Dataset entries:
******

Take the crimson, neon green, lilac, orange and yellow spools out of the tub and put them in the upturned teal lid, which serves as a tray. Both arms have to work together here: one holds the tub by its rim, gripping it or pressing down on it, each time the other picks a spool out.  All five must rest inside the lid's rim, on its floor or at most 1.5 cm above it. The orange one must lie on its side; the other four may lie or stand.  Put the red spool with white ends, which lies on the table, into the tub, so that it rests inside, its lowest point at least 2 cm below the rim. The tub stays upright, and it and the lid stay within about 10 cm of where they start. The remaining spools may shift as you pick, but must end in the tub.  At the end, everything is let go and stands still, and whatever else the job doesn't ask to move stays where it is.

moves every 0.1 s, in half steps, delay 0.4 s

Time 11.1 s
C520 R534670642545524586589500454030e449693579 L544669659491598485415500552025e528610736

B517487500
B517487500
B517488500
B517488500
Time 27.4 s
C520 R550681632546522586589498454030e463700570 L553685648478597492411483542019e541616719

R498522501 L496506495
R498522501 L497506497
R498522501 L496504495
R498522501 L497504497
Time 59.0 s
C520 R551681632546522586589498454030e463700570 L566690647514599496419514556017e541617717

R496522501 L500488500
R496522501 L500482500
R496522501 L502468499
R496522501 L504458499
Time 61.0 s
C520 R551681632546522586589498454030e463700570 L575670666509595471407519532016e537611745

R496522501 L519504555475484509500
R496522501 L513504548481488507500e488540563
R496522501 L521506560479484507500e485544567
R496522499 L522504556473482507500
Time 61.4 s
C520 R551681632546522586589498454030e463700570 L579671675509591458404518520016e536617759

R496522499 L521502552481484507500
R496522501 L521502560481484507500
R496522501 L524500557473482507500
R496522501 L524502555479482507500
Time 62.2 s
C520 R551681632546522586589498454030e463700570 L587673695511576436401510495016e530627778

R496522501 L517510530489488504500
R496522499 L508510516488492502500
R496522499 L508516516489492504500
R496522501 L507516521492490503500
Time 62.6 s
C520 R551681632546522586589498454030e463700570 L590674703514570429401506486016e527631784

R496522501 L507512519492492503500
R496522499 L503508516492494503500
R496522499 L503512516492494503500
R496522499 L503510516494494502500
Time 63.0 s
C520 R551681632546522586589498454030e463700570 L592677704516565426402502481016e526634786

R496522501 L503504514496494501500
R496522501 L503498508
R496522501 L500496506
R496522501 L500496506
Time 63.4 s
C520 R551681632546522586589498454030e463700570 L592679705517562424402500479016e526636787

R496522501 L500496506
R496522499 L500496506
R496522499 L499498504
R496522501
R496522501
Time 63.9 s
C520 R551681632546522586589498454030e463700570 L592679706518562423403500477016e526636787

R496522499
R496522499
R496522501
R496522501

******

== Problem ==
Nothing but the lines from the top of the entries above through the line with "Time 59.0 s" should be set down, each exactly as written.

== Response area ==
Take the crimson, neon green, lilac, orange and yellow spools out of the tub and put them in the upturned teal lid, which serves as a tray. Both arms have to work together here: one holds the tub by its rim, gripping it or pressing down on it, each time the other picks a spool out.  All five must rest inside the lid's rim, on its floor or at most 1.5 cm above it. The orange one must lie on its side; the other four may lie or stand.  Put the red spool with white ends, which lies on the table, into the tub, so that it rests inside, its lowest point at least 2 cm below the rim. The tub stays upright, and it and the lid stay within about 10 cm of where they start. The remaining spools may shift as you pick, but must end in the tub.  At the end, everything is let go and stands still, and whatever else the job doesn't ask to move stays where it is.

moves every 0.1 s, in half steps, delay 0.4 s

Time 11.1 s
C520 R534670642545524586589500454030e449693579 L544669659491598485415500552025e528610736

B517487500
B517487500
B517488500
B517488500
Time 27.4 s
C520 R550681632546522586589498454030e463700570 L553685648478597492411483542019e541616719

R498522501 L496506495
R498522501 L497506497
R498522501 L496504495
R498522501 L497504497
Time 59.0 s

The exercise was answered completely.